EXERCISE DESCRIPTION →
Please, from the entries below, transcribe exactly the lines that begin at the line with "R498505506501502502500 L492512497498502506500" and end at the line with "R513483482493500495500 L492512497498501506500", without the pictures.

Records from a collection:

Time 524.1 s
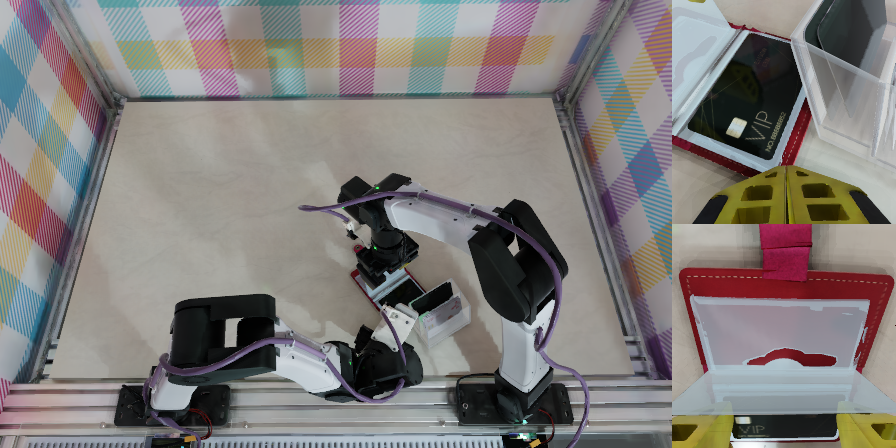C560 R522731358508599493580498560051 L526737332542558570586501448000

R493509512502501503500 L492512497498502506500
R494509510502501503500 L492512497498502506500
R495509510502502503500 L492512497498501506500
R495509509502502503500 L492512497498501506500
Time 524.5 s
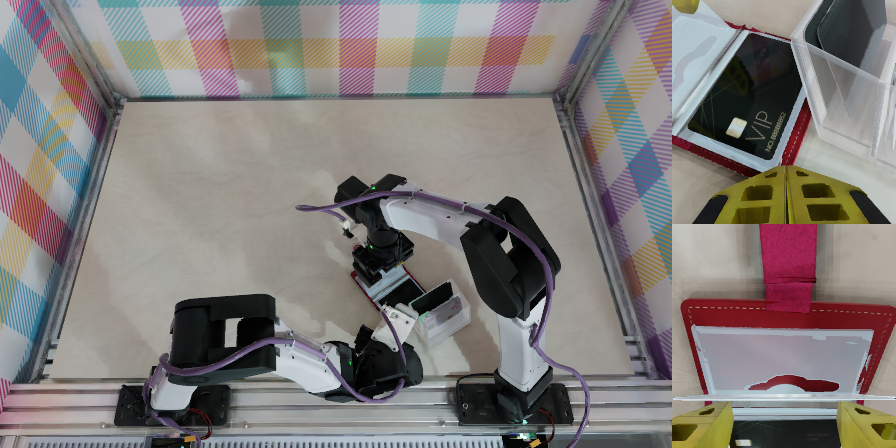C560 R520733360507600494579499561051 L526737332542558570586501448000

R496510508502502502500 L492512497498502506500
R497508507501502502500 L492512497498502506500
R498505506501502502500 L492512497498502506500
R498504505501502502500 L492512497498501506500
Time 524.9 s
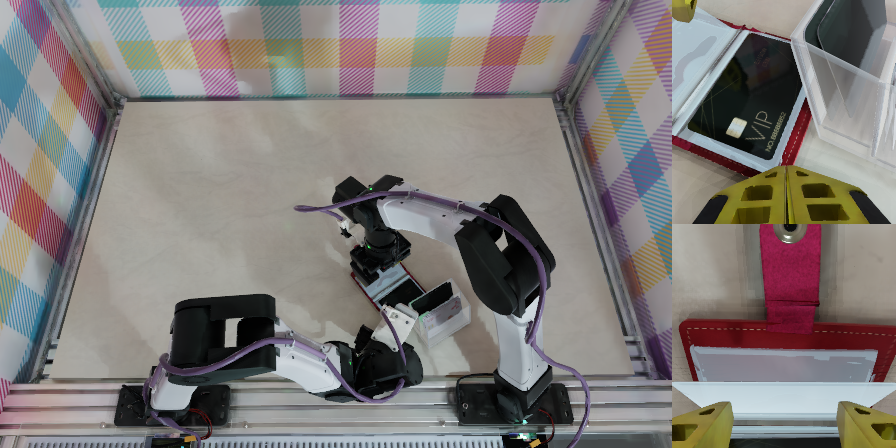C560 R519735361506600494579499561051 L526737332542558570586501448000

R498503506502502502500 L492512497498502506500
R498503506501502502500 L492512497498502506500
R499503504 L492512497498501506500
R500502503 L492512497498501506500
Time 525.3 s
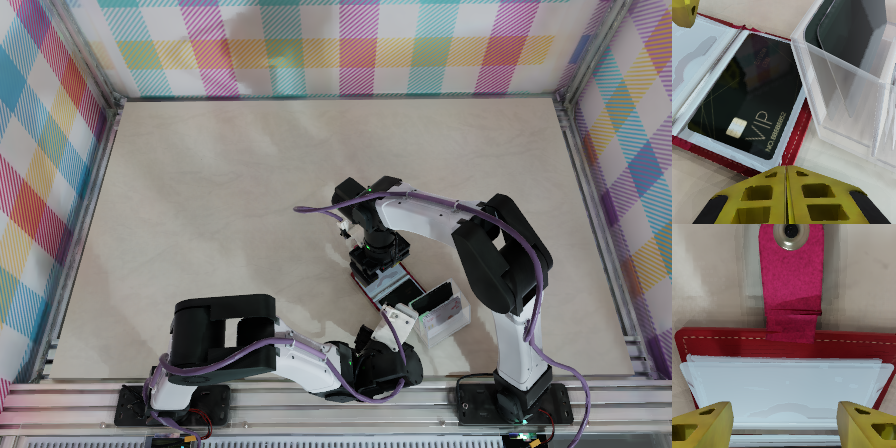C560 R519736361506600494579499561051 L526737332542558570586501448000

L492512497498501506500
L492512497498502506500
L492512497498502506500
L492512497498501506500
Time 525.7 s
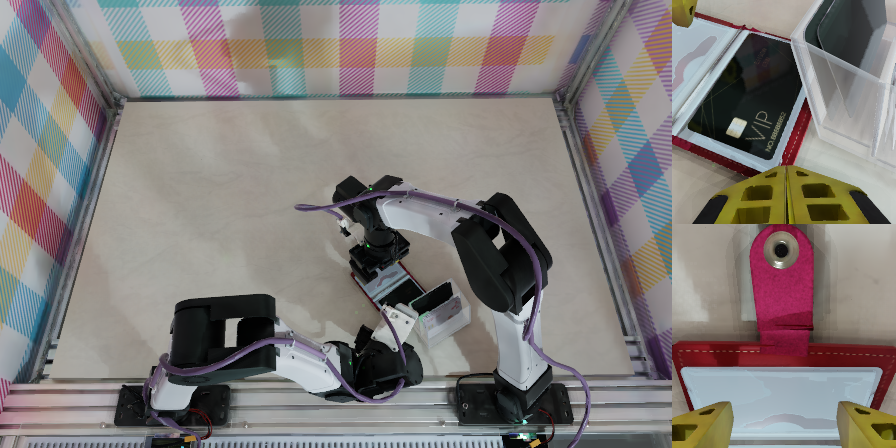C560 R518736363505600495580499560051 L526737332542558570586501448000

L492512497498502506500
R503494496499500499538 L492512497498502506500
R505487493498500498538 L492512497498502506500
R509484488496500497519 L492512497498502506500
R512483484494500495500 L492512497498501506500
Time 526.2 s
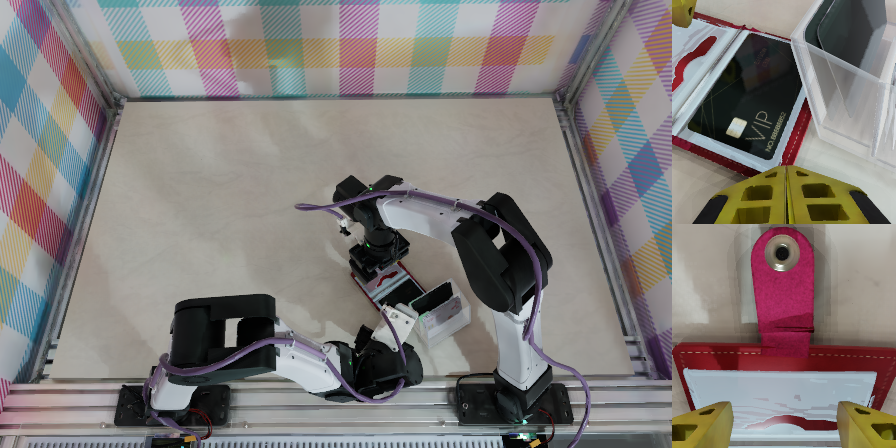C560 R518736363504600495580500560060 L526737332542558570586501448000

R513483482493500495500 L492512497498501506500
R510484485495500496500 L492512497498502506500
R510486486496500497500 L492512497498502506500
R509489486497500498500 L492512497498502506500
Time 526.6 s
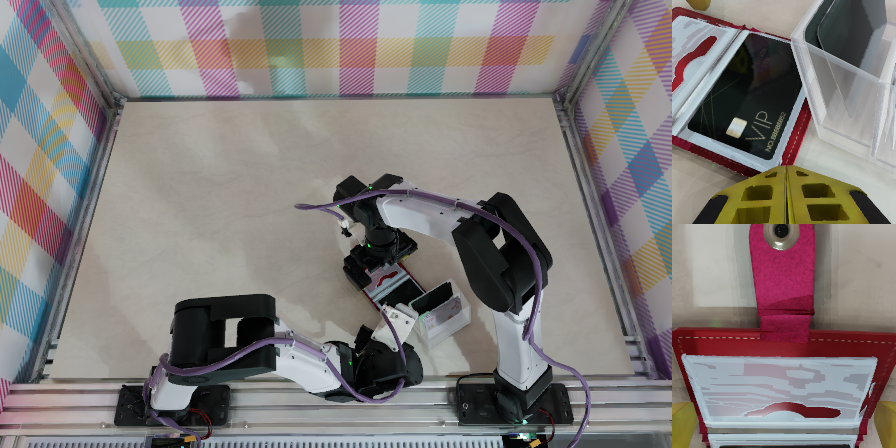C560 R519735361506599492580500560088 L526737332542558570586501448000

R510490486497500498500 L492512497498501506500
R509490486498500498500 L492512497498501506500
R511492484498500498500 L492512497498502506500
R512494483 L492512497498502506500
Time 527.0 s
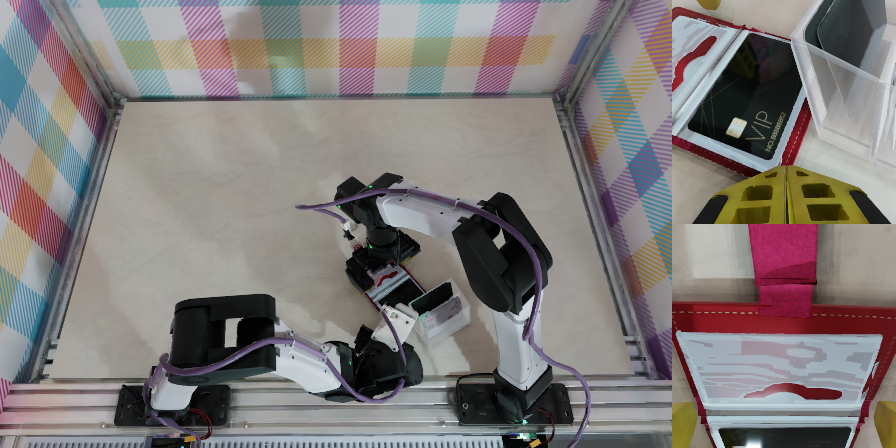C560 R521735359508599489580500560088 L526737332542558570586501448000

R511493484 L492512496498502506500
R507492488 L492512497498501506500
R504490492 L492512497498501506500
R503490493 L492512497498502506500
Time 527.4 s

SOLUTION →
R498505506501502502500 L492512497498502506500
R498504505501502502500 L492512497498501506500
Time 524.9 s
C560 R519735361506600494579499561051 L526737332542558570586501448000

R498503506502502502500 L492512497498502506500
R498503506501502502500 L492512497498502506500
R499503504 L492512497498501506500
R500502503 L492512497498501506500
Time 525.3 s
C560 R519736361506600494579499561051 L526737332542558570586501448000

L492512497498501506500
L492512497498502506500
L492512497498502506500
L492512497498501506500
Time 525.7 s
C560 R518736363505600495580499560051 L526737332542558570586501448000

L492512497498502506500
R503494496499500499538 L492512497498502506500
R505487493498500498538 L492512497498502506500
R509484488496500497519 L492512497498502506500
R512483484494500495500 L492512497498501506500
Time 526.2 s
C560 R518736363504600495580500560060 L526737332542558570586501448000

R513483482493500495500 L492512497498501506500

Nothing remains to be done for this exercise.